The third morning, though, pleased everyone, as the Captain sailed us into a bay surrounded by high, sheer cliff walls. We had arrived in Butterfly Valley. Some swam to shore, others took the small skiff (along with shoes and cameras that needed to stay dry) to head out for the hike through the valley. While at first most were happy to hang out on the beach, Tyler and I headed straight to the hike's entrance. (Not surprisingly, none of us knew how much time we had or when we needed to be back on the boat, so we wanted to go straight away to see it.)

The sheer cliffs in the bay leading to Butterfly Valley

We walked into the valley, awed by its scale. You could see the the walls we had seen in the bay continue and narrow along the 1K trail. At the end, we saw the first waterfall, surprising as there hadn't been a stream or any water to foretell its existence. The man at the entrance had mentioned we should continue on to the second waterfall, but at first it wasn't clear exactly how to do that. Then Tyler noticed a rope hanging to one side of the waterfall. I gave it a look and decided the heat and my sealegs made me happy to let the trail end there. Tyler looked a bit longingly but agreed, and we started picking our way down the rocky path.

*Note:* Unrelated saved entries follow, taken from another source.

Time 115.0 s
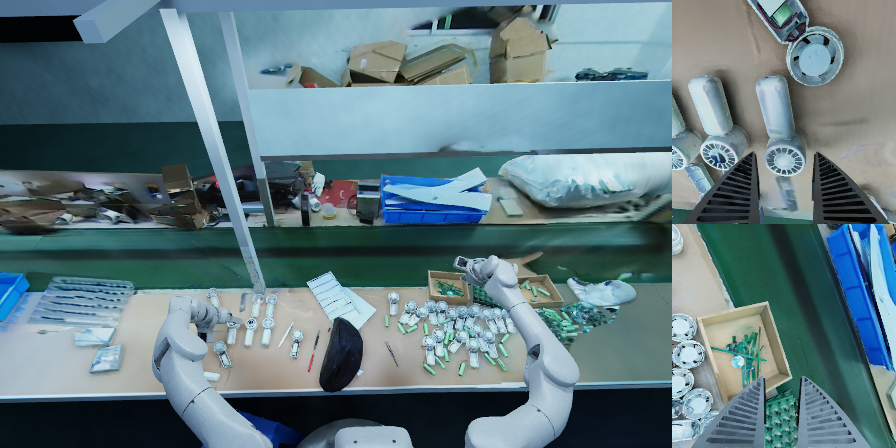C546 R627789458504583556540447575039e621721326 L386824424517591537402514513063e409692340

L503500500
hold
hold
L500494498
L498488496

But when a group of tourists started scaling the rope--then others from our boat followed suit--we went back. I still sat at the base while Tyler climbed the rope, shimmied past the waterfall and disappeared past my vantage point. Apparently there was another waterfall, not much bigger, but higher than the other another 50 meters up. Satisfied with the find (and bringing photos for my vicarious enjoyment) we headed back to shore to find an anxious crew awaiting our return. This time I left Tyler to bring the dry stuff by boat and I swam back to the ship. I had been a long time since I'd done so much swimming, and I was loving it. Despite the name, thoug, we only actually spotted about a dozen butterflies. Maybe it just wasn't the season for them.

At the base of the first waterfall, admiring the views, if not many actual butterflies

The second waterfall Tyler hiked to, which included climbing a rope ladder and scaling past the first waterfall

We spent our final night in another small cove with only a few other boats. There was a beautiful sunset, hanging out, and even a night of playing the game Mafia.

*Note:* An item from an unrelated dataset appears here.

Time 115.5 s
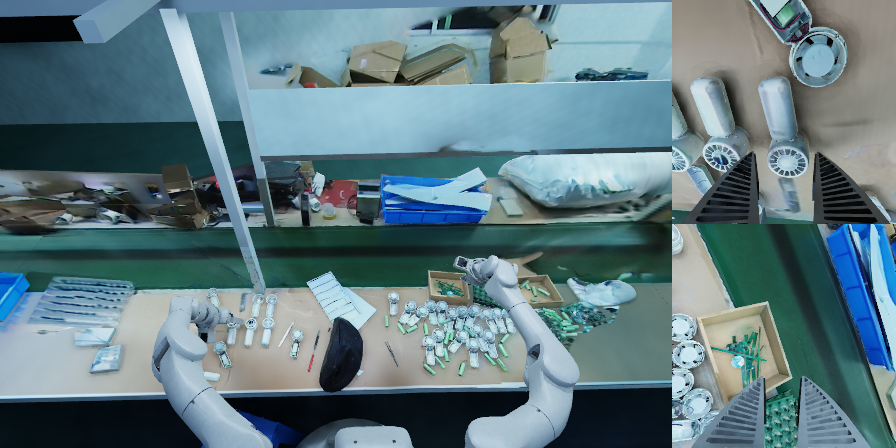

Our last night, complete with a fantastic sunset

The whole gang, gathered around the table, playing mafia and sharing travel stories

Despite some of the group's disappointments, I was extremely pleased with the cruise. The scenery was beautiful, the boat was well-run and pleasant, the food was good, the swimming four times a day a real luxury, and a good chance for some travel fatigue to fade away. When we got on land in Fethiye, another coastal town, I even missed sleeping on the deck, under the open sky, stars shimmering overhead, even if it often got windy or even rocky for a period at night.

The other thing that happens when you're on a boat for four days with several guidebooks is you start to re-think your travel plans. So Croatia had been out, Greece in. But when I started looking up the prices of lodging, I decided to explore some other options. Hostels were just too pricey for our budget at this stage. The Kiwis had passed through Sofia, Bulgaria on their way to Istanbul, so we knew that was a possible and reasonable bus ride. So it went from there, finding a suitable and reasonably priced route to Munich, where we fly home on September 12th. So it is now that we will go to Bulgaria, Romania, and Hungary for the final two weeks of our travels.

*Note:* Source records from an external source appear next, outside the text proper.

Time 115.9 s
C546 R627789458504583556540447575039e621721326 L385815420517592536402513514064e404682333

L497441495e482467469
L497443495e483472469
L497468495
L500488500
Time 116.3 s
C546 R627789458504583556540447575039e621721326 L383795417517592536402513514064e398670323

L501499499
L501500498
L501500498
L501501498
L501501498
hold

That's definitely one thing I'll miss when we're back State-side--being able to decide on a whim to travel through places I'd never even considered before, just because we have the time and they're there and we can. So future reports will start to have a more Eastern European flavor before this is all over.....


ambika said...

Though I know Barcelona is a thousand miles from Turkey, I cannot wait for my first glimpse of the Mediterranean in October. Seriously.

Sarah said...

The Spanish couple on our cruise were from near Barcelona. She showed me some pictures of the coast near there, and it was very similar--vegetation, rocks, water. You'll love it.

eddybles said...

You salty dogs! The yacht trip looks incredible. Looks like you're enjoying the final few weeks of your amazing adventure.